Confessions of a researchaholic

March 19, 2017

The shape of the words

Filed under: Real — liyiwei @ 2:31 pm
Tags:

Recently, I contacted Ken Anjyo via his email account, which is spelled in English. When he replied, his Japanese name 安生健一 appeared in front of his email address.

If you can read Chinese alphabets, including Kanji for Japanese and Hanja for Korean, you can probably see the meaning of this name before you hear its sounds. (A direct Chinese translation would be: safe-birth-health-first, and overall the name looks very healthy/stable/safe.) I actually do not know how to pronounce the name in Japanese; fortunately that does not prevent me from comprehending the semantics. (There is some phonetic similarity among some Chinese/Japanese/Korean words and phrases, but not much.)

This is a key difference between Asian and European languages.
When I read Chinese, I see.
When I read English, I hear.

March 16, 2017

When others try to beat us down, we go up

Filed under: Real — liyiwei @ 1:00 pm
Tags:

If you are dumped by your lover, better yourself to so that he/she will regret.

If you are fired by your company, join or start a competitor to beat them.

If you are exiled by your nation, start a coup to take back the control.

Focus on improving yourself instead of revenging your enemies.
The former will optimize your happiness and performance without violating any legal or ethical code, while the latter will misdirect your thinking and emotion.

I am the only one who can beat myself.
You are the only one who can beat yourself.

March 13, 2017

Swamped in review loads

Filed under: Real — liyiwei @ 3:55 pm
Tags: ,

When I am 88
If I will be so lonely
To miss review fests

March 8, 2017

I almost dropped out of my PhD study

Filed under: Real — liyiwei @ 1:10 pm
Tags: ,

I joined the Stanford computer graphics lab in 1996 summer after passing the entrance test of porting the light field viewer from SGI to PC. When Pat Hanrahan gave his (last ?) SIGGRAPH talk, I was hiding on stage behind him, doing some live demos while trying not to screw up.

After that, I had no idea what I was supposed to do, so I attempted at least 20 different projects. At some point I almost dropped out to join a certain startup (well if I did I probably could retire by now, but who knows). Fortunately, my advisor, Marc Levoy, was very supportive. Eventually I took courses taught by Robert Gray and David Heeger, whose TSVQ and texture synthesis works inspired me to do a course project. I wrote it up and submitted my first single-authored paper to SIGGRAPH 1999, with scathing reviews, mostly because I did not know how to write yet. I took a writing class, and with the help of my adviser, submitted it again next year which eventually became my first SIGGRAPH paper, in 2000, 4 years after I started my PhD program.

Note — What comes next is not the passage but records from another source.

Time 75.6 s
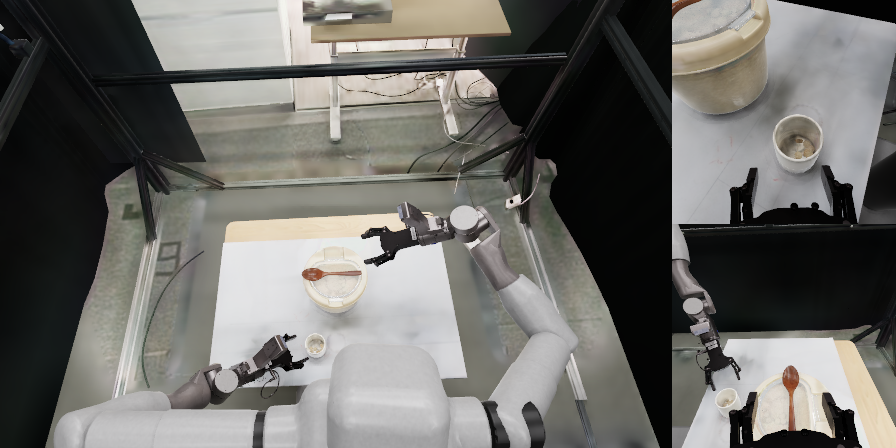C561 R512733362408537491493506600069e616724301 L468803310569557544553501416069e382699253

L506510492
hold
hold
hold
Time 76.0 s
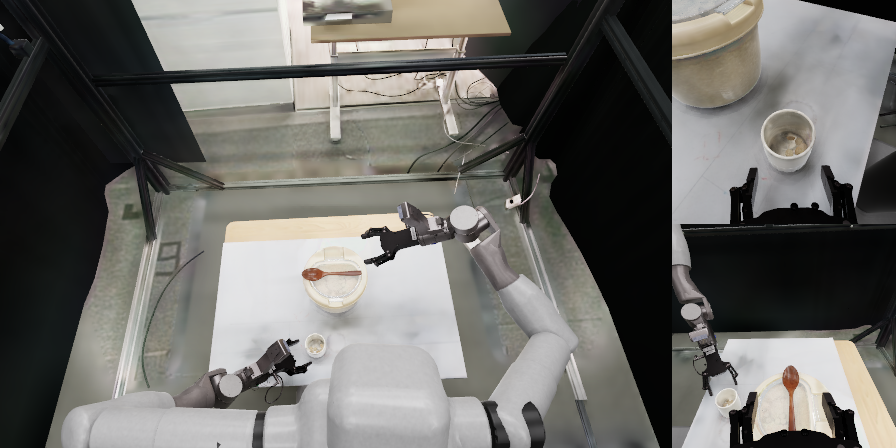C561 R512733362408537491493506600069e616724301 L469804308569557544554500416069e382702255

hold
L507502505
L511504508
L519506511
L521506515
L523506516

For PhD candidates concerned about not publishing enough in their first, second, or even third year, I hope my experience can help you chill out.
I doubt how many of you could have done worse than I did during the initial period.
Granted, your situation might be different from mine (e.g. some degree program is only 4 years and your adviser might not be as cool as mine), but I want to let you know that your PhD study is likely the only period in your life that you can literally try anything you like without the real consequences of failure. So have fun, and you can learn something from everything you have tried, as I did from these 20+ projects.

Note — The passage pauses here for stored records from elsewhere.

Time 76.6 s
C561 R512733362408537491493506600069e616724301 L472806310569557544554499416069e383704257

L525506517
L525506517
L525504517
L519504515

And then the murders began

Filed under: Real — liyiwei @ 10:14 am
Tags: ,

Technical paper authors could also get into the propulsive, forward-moving action, and to provide any necessary backstory more actively.
The outcome may be more fun and less dry for readers.

March 7, 2017

Testing and debugging code

Filed under: Real — liyiwei @ 5:55 pm
Tags:

This post is meant for newbies.

Basically, your code should be highly modular, consisting of well-designed classes and functions. Then, unit test each module. This is much easier than trying to debug a large system, or a monolithic piece of code.

I debug almost entirely based on intuition, and never relied on any low level tools like tracers, even when I was a beginner.

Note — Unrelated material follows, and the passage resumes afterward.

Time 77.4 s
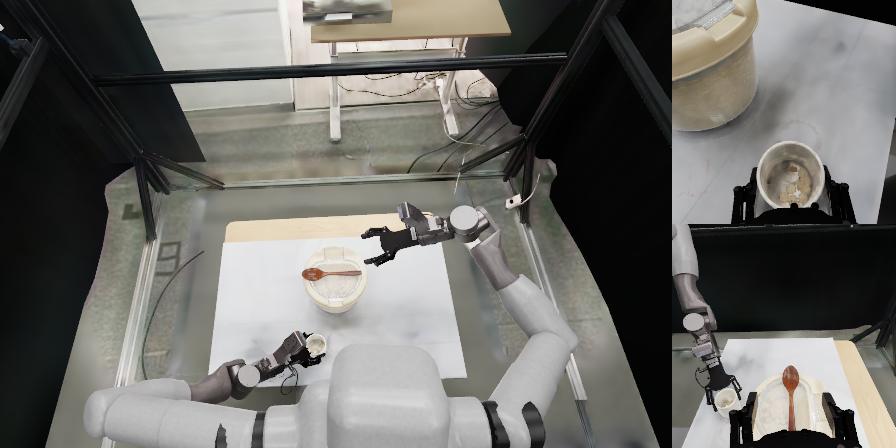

For the ray tracing exercise, if you start with the Shirley series, the code should already be modular and incremental. After you finish that, you should have better foundation to design modular code for the ray tracing book by Glassner et al.

Feel free to ask specific questions (e.g. via the comments field of this post), and I will answer by updating and improving this post.

March 5, 2017

Psychometrics

Filed under: Real — liyiwei @ 5:18 pm
Tags:

I instinctively ignored this upon first sighting a few days ago, but it popped up again on my social feed. I read it, and found the report fascinating.

There are two links under that article providing 2 ways for the said personality test: one via FB likes, another via questionnaire. Out of curiosity, I tried both, as a test of consistency. The results differ quite a lot. I guess this is because I use Facebook as a friendlier version of LinkedIn (I didn’t realize this until my wife told me so a few days ago), so it probably doesn’t reflect my personality well.

This is just a sample size of one, but I suspect how many people truly reveal themselves on social networks, and this can influence the accuracy of such data analysis algorithms.